Gestational diabetes is a serious metabolic condition that can occur during pregnancy. In this condition, increasing glucose intolerance caused by the change in hormone levels and stresses of pregnancy can reduce the ability of the pancreas to produce sufficient insulin to metabolize the blood glucose. This imbalance can cause serious risks for both the mother and the child.
Understanding Gestational Diabetes?
During pregnancy, certain types of hormones in the placenta help to shift nutrients to the fetus. Other hormones help to prevent low blood sugar when this occurs. The pancreas produces more insulin to aid in this task. However, if the pancreas is unable to produce enough insulin to regulate blood sugar levels, gestational diabetes will be the result.
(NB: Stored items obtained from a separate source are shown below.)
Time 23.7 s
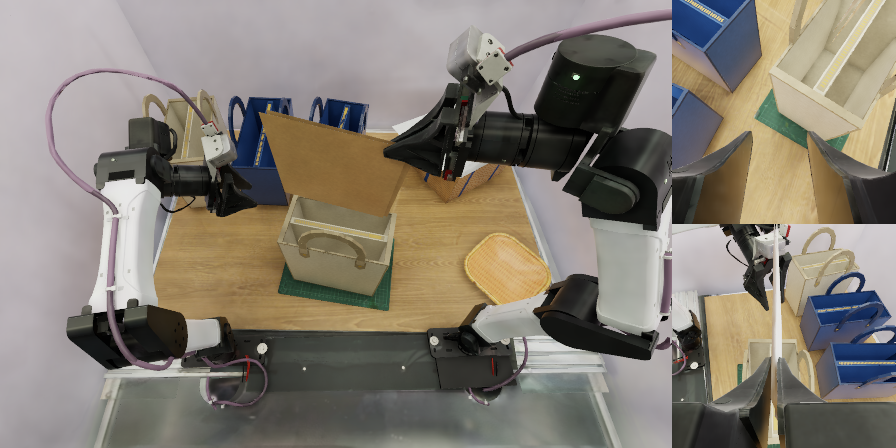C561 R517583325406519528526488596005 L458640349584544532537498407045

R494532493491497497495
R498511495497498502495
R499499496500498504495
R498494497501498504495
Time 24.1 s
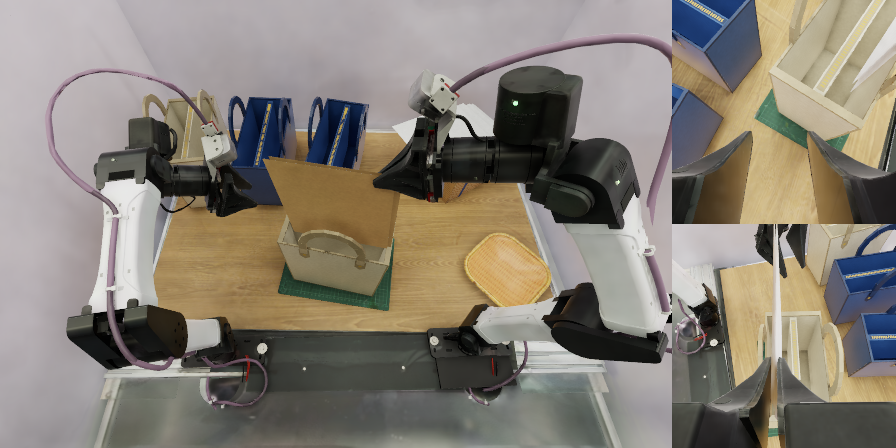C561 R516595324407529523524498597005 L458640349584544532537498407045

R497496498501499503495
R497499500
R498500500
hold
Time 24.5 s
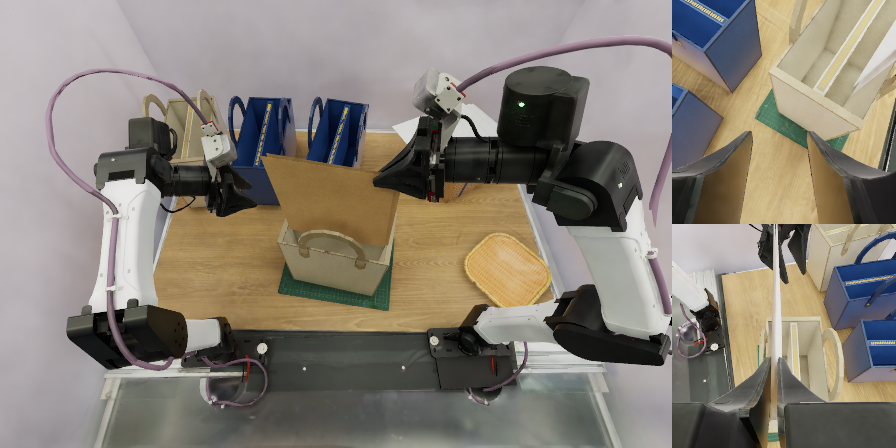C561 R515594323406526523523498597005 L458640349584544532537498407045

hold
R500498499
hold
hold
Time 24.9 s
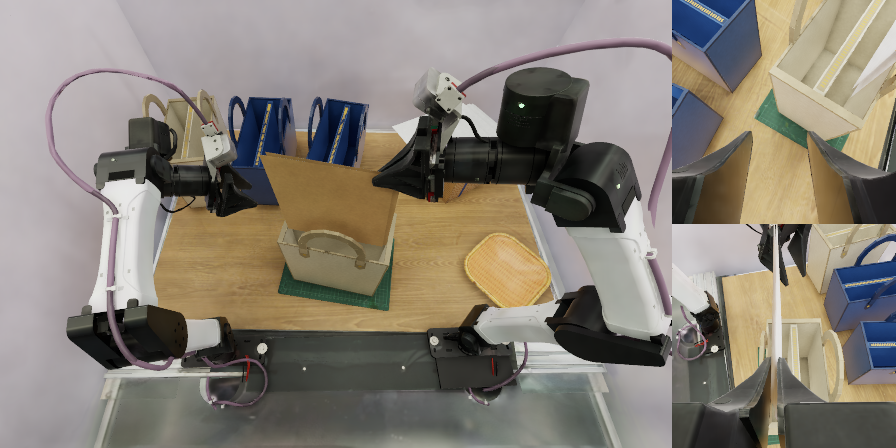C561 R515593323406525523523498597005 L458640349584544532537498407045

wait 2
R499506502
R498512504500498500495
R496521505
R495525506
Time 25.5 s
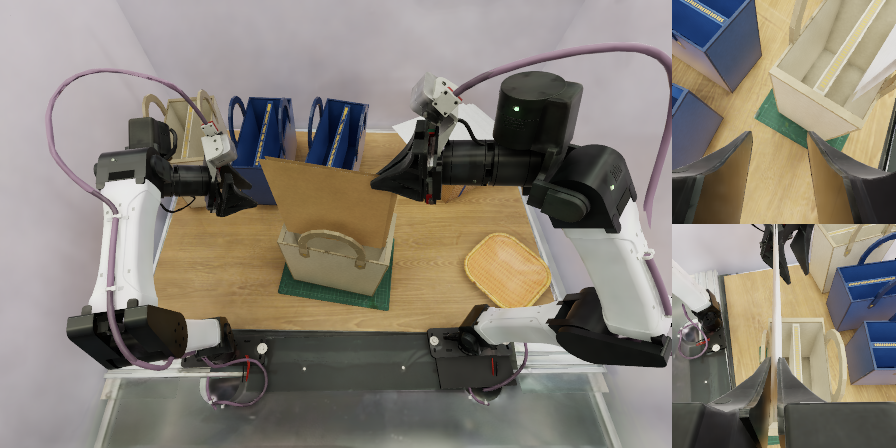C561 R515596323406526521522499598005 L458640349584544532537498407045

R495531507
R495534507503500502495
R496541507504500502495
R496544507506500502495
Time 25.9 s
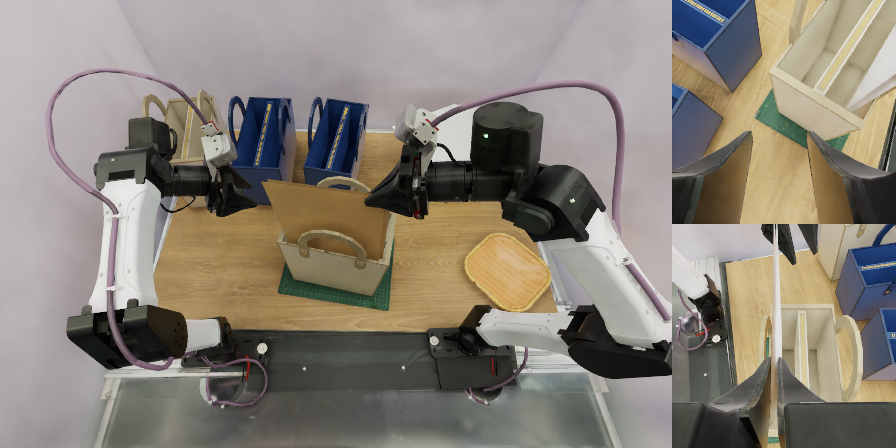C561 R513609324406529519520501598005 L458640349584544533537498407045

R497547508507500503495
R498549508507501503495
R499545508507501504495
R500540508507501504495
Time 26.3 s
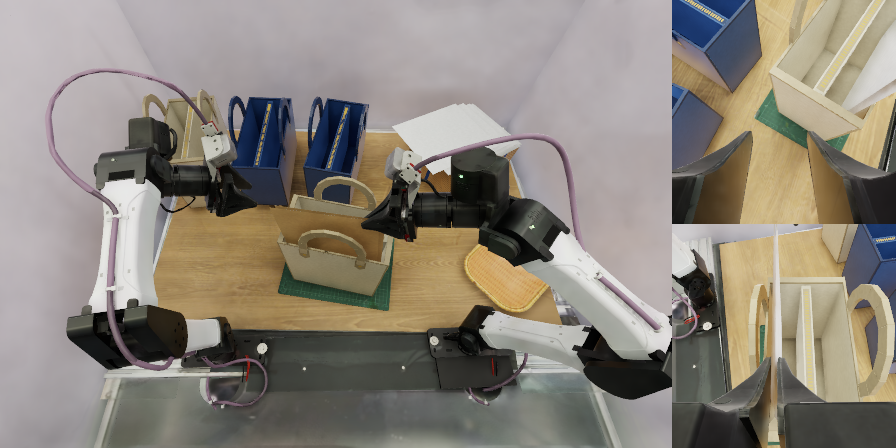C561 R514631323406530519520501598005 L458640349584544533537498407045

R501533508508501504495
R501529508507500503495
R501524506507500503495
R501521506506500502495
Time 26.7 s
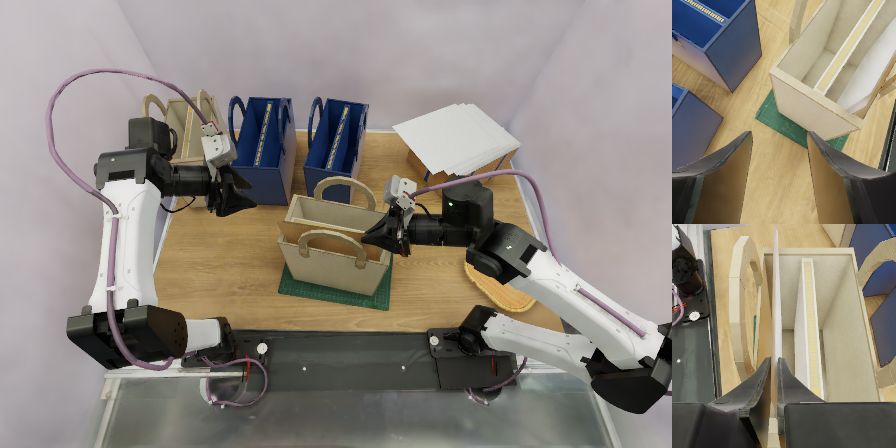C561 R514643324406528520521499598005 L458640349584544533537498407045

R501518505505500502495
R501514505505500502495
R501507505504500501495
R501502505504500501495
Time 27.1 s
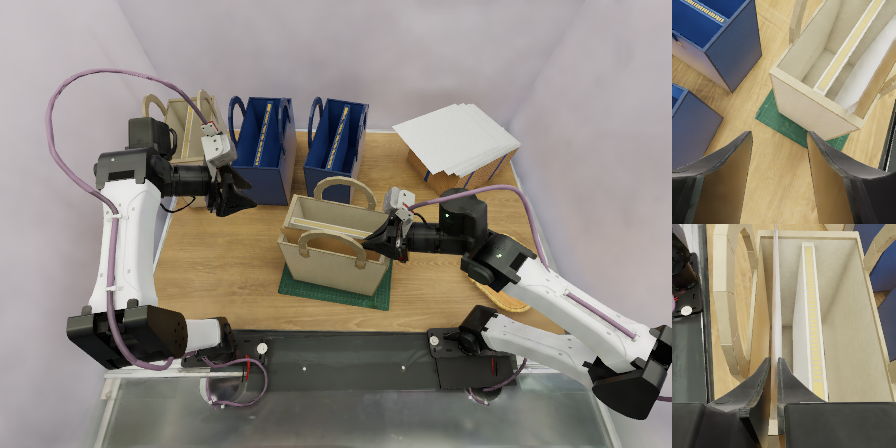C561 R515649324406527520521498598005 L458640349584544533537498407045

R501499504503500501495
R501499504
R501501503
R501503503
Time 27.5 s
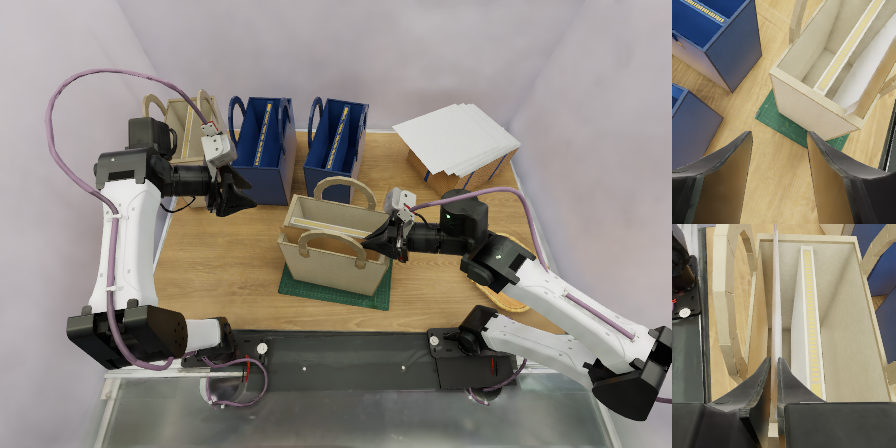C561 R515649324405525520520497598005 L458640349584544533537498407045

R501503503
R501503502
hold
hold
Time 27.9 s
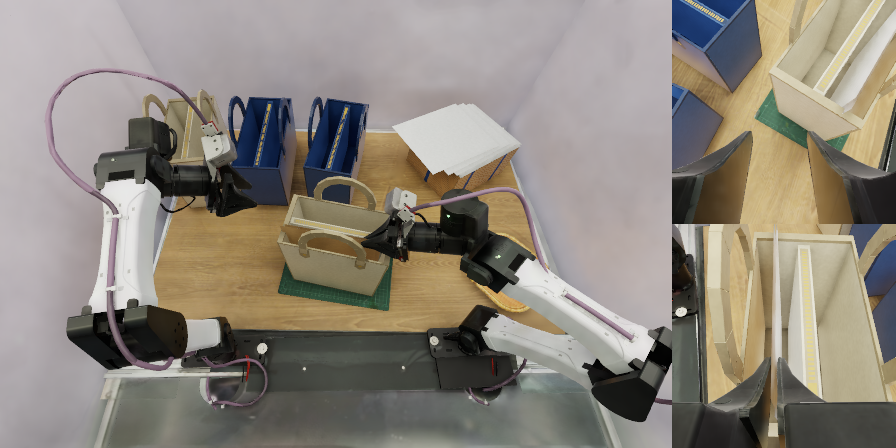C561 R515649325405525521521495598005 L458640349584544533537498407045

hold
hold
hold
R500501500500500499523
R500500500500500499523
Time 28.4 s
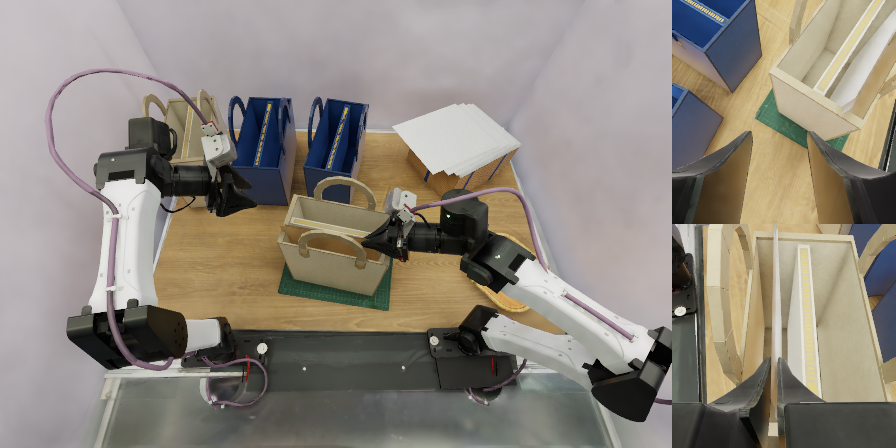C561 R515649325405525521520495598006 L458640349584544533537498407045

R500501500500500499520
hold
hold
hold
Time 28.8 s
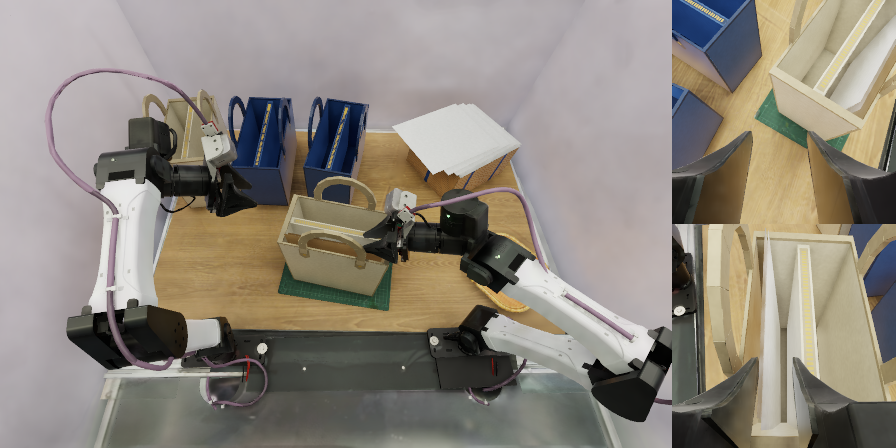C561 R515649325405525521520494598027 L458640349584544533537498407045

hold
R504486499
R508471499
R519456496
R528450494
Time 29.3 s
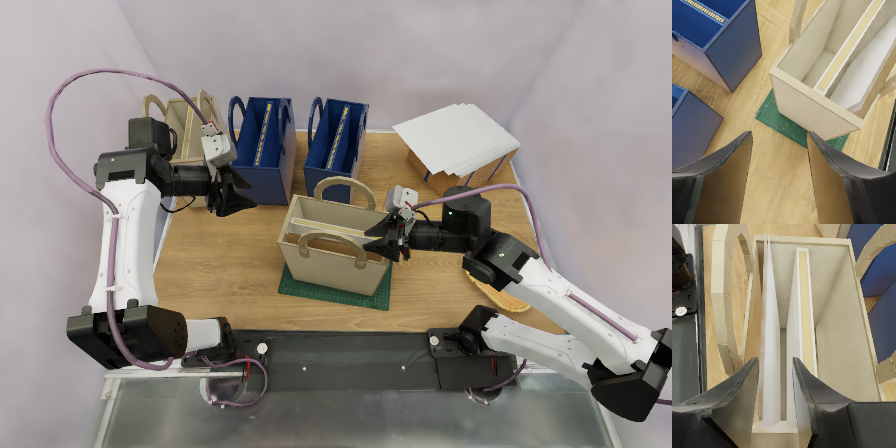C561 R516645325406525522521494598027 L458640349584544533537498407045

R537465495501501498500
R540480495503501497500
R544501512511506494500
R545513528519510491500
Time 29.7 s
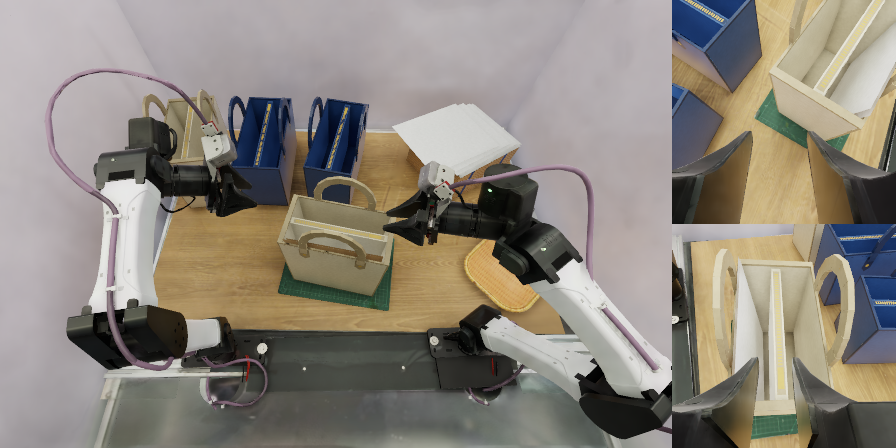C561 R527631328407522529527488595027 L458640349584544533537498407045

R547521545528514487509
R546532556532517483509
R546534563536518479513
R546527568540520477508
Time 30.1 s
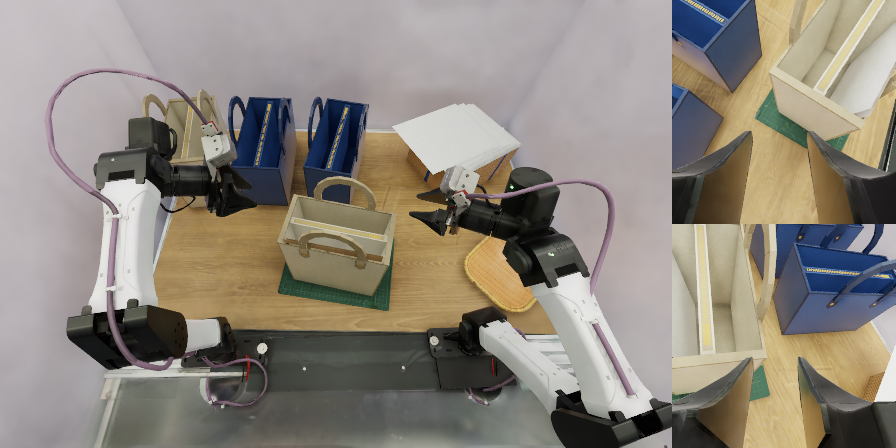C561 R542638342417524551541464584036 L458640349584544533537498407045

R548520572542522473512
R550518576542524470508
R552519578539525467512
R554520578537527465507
Complications of Gestational Diabetes
High blood glucose concentrations can increase the risk for miscarriage and can negatively affect the development of the fetus. Defects of major organs such as the heart and brain can occur. It can contribute to over-nutrition of the fetus that can lead to increased birth weight that is dangerous for the mother. Gestational diabetes can also lead to severe blood sugar drops in the child after birth.
Who Is At Risk?
Medical experts recognize a number of risk factors for developing gestational diabetes. However, this condition can develop even when these factors are not present.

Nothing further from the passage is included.